Figures 5 and 6 show the amplitude-frequency curves of the vibration of the disk center in the horizontal direction and the vertical direction in the VC frequency resonant region, respectively, when the number of balls varies from \(N_{b}=8\) to \(N_{b}=13\).

Fig. 5

Amplitude-frequency curves along the horizontal direction (where \(\circ \) indicates run-up, and \(\times \) indicates run-down)

Fig. 6

Amplitude-frequency curves along the vertical direction (where \(\circ \) indicates acceleration, and \(\times \) indicates deceleration)

When \(N_{b}=8\), the dimensionless VC frequency \(\omega _{vc}=2.88\). Because the horizontal and vertical natural frequencies are different, there are two resonance zones near \(\lambda _{v1x}=0.326\) and \(\lambda _{v1y}=0.351\), respectively, which can be seen in Fig. 5a. The former one is a horizontal resonance region, and the latter is a horizontal–vertical coupled resonance region. Both of them have the jump hysteresis phenomenon. As mentioned before, a soft-hard spring characteristic is exhibited in the horizontal direction [22] (Fig. 5a). At where essentially saddle-node bifurcation occurs, however the intersection on the amplitude-frequency curve is not the exact bifurcation point, but a projection of the solution curve in the variable space [23]. This response characteristic indicates that there is a strong coupling between the two DOFs. In the vertical resonance region (Fig. 6a), the response exhibits a soft stiffness characteristic only, which means there is little coupling effect.

Fig. 7

Spectrum of response frequencies at VC frequency resonance region when \(N_{b}=8\)

Although the soft stiffness characteristic dominates in vertical direction, it’s also can be seen in Fig. 6a, there are multiple solutions and jumps around the point \(\lambda =0.33\). Take the data from run-up and run-down processes, the FFT (Fast Fourier Transform) analysis results (shown in Fig. 7a, b) show that in run-down process there is 2.88 frequency component (Fig. 7b), which corresponds to the VC frequency, and in run-up process, bedsides 2.88 frequency component, there is another 2.74 frequency component (Fig. 7a), which is not a periodic combination frequency of the unbalanced frequency and VC frequency. Thus, it is a quasi-periodic response. This phenomenon will be analyzed and discussed in detail later.

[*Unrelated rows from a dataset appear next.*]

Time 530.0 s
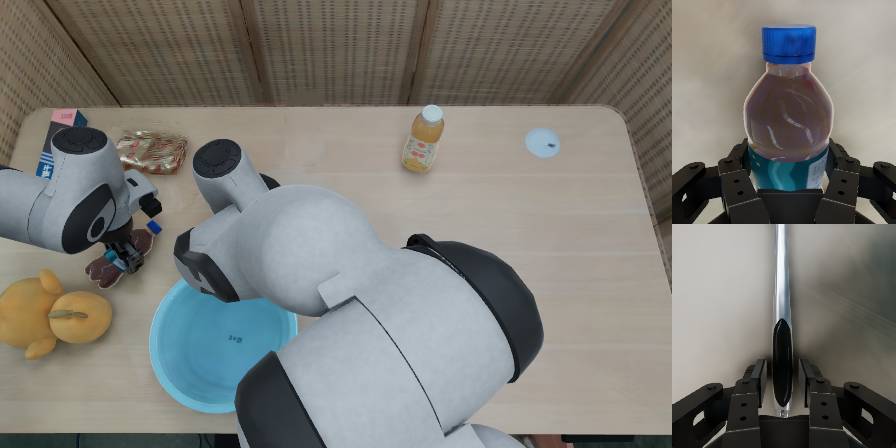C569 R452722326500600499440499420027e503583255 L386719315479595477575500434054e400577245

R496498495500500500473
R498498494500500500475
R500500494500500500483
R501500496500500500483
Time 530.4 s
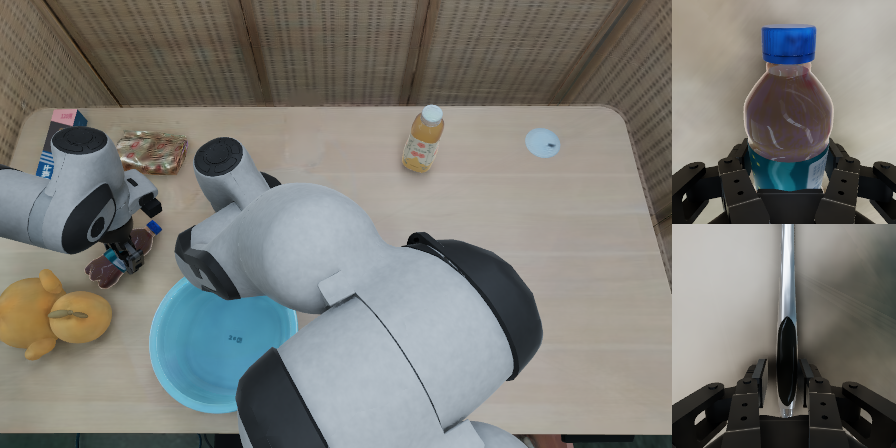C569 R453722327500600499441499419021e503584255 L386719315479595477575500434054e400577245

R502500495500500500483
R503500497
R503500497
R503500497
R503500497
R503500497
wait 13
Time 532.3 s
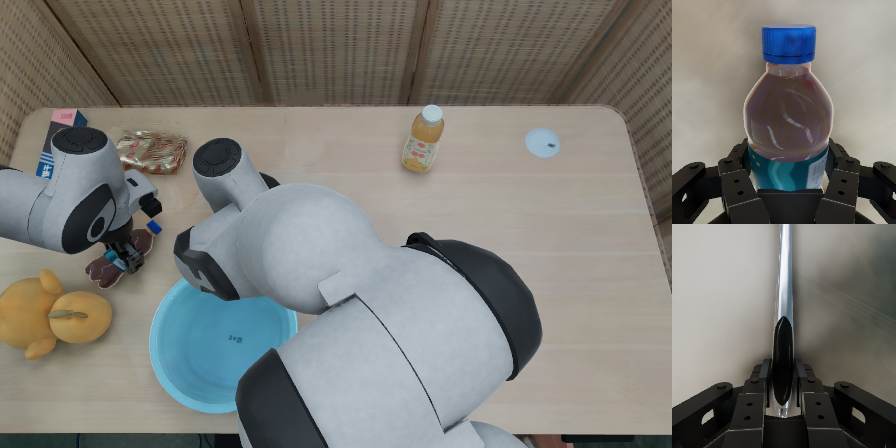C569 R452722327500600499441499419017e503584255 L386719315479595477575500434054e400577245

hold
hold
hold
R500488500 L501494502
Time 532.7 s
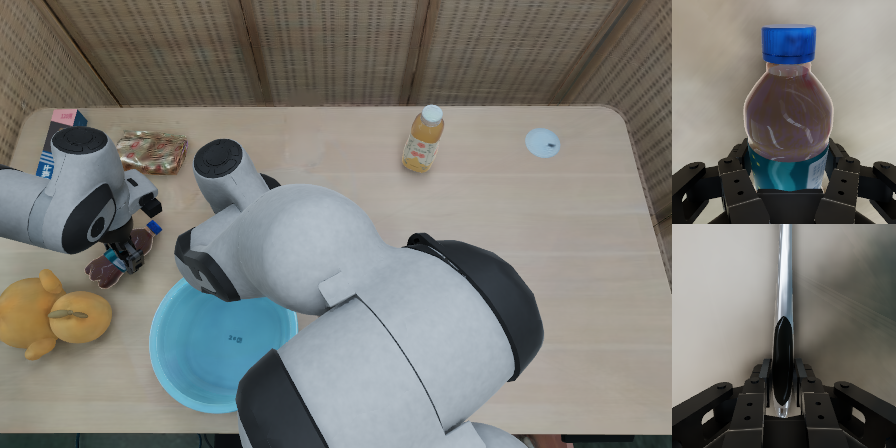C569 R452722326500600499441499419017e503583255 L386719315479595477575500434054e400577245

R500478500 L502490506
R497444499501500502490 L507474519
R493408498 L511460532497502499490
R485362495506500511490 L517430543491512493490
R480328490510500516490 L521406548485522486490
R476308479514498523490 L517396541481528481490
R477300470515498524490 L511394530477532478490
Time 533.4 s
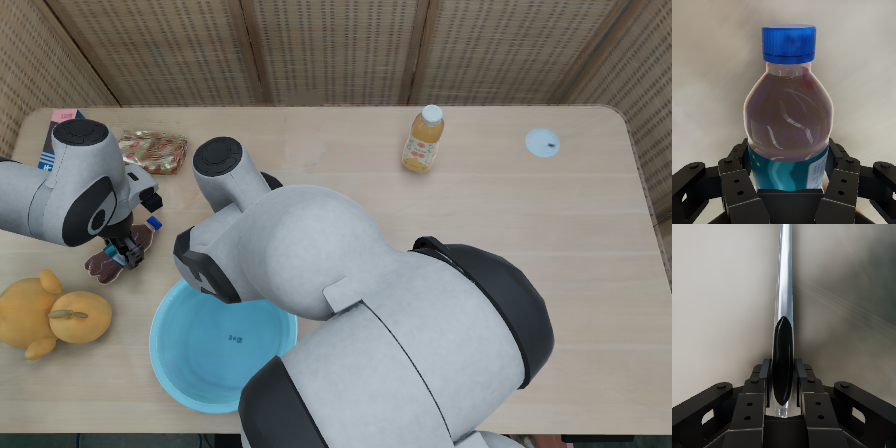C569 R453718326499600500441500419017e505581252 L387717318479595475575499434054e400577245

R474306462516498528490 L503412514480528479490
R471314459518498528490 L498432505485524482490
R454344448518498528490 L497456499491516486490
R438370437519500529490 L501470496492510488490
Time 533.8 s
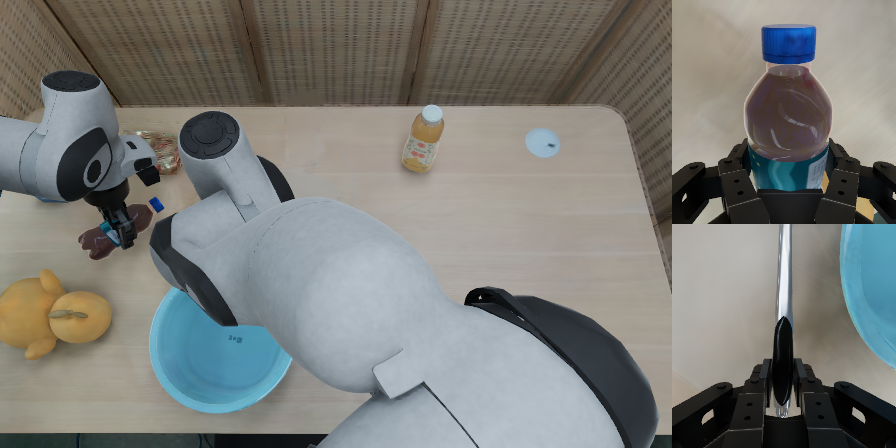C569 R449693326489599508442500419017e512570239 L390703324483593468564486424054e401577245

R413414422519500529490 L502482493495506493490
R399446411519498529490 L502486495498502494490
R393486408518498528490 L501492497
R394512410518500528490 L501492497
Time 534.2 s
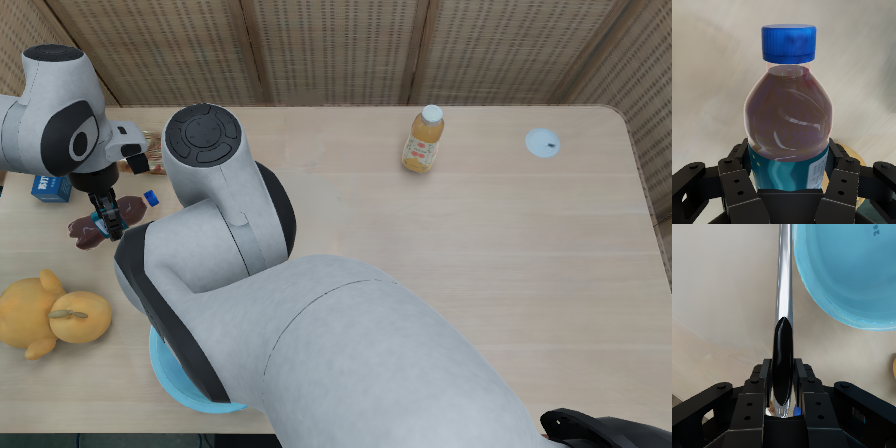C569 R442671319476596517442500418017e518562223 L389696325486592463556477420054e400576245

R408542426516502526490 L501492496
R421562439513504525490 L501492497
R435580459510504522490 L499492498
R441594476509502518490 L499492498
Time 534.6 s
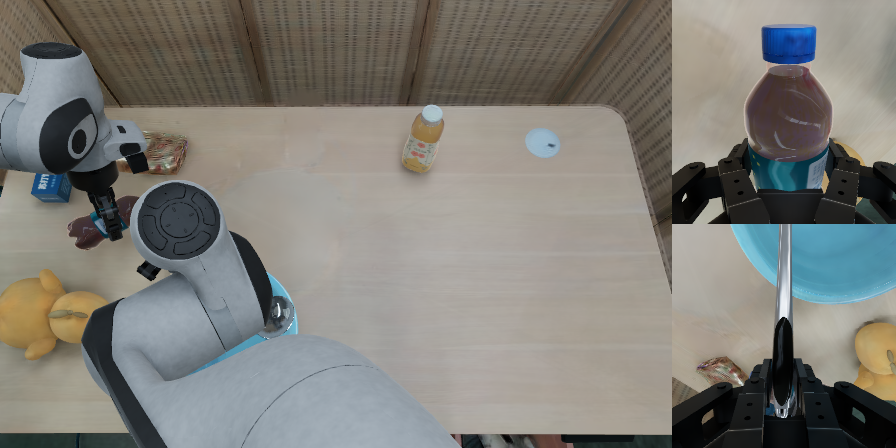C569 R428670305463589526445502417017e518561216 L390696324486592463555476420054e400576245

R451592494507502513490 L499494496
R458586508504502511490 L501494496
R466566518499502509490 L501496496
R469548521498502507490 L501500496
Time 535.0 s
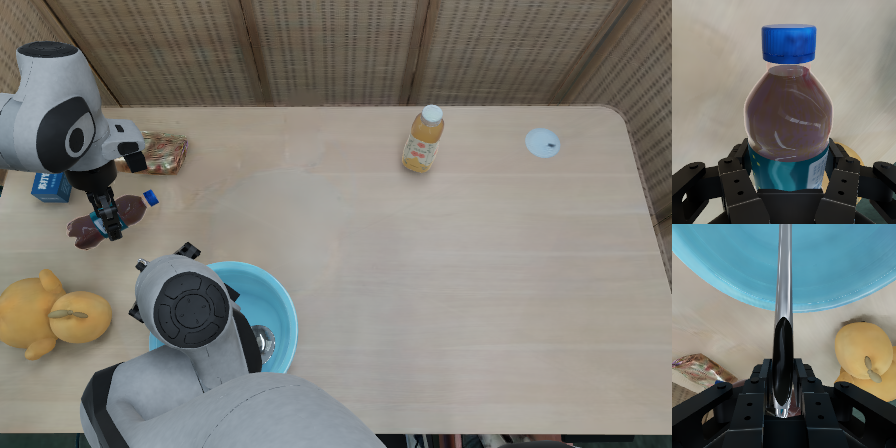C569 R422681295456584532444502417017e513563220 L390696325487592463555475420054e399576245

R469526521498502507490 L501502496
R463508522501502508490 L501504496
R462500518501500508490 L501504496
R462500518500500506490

In addition, by the FFT analysis in the range of the horizontal–vertical coupling resonance region \(\lambda =0.345\) (shown in Fig. 7c, d), it can be found that a quasi-periodic motion of the frequency \(\omega =2.502\) in the run-down process appears (Fig. 7d), which causes the jump in the horizontal direction at corresponding point (Fig. 5a). While in run-up process, there is only a periodic motion (Fig. 7c).

Going through Figs. 6 and 7, there are some other characteristics can be found. Compared with Fig. 5b–f, it can be seen that as the number of balls increases, the soft and hard spring coexistence characteristic in the horizontal direction generally weakens, and the resonance peak also decreases. However, this phenomenon is not monotonous, but varies according to parity of the \(N_{b}\). In the case of \(N_{b}\) is an odd number, the amplitudes are larger, the nonlinear forces are stronger and the hysteresis zone is wider than those in the case that \(N_{b}\) is an even number.

Grouped by the parity of the \(N_{b}\), the nonlinear characteristics of the system show the regularity of monotonous change in each group: (1) for the even group, as the number of balls increases, the system’s soft-hard spring coexistence characteristic gradually changes to hard spring characteristic. (2) For odd group, nonlinear characteristic disappears as the number of balls increases. In summary, the nonlinear characteristics would be weakened by the increase in the number of balls, but fluctuate regularly.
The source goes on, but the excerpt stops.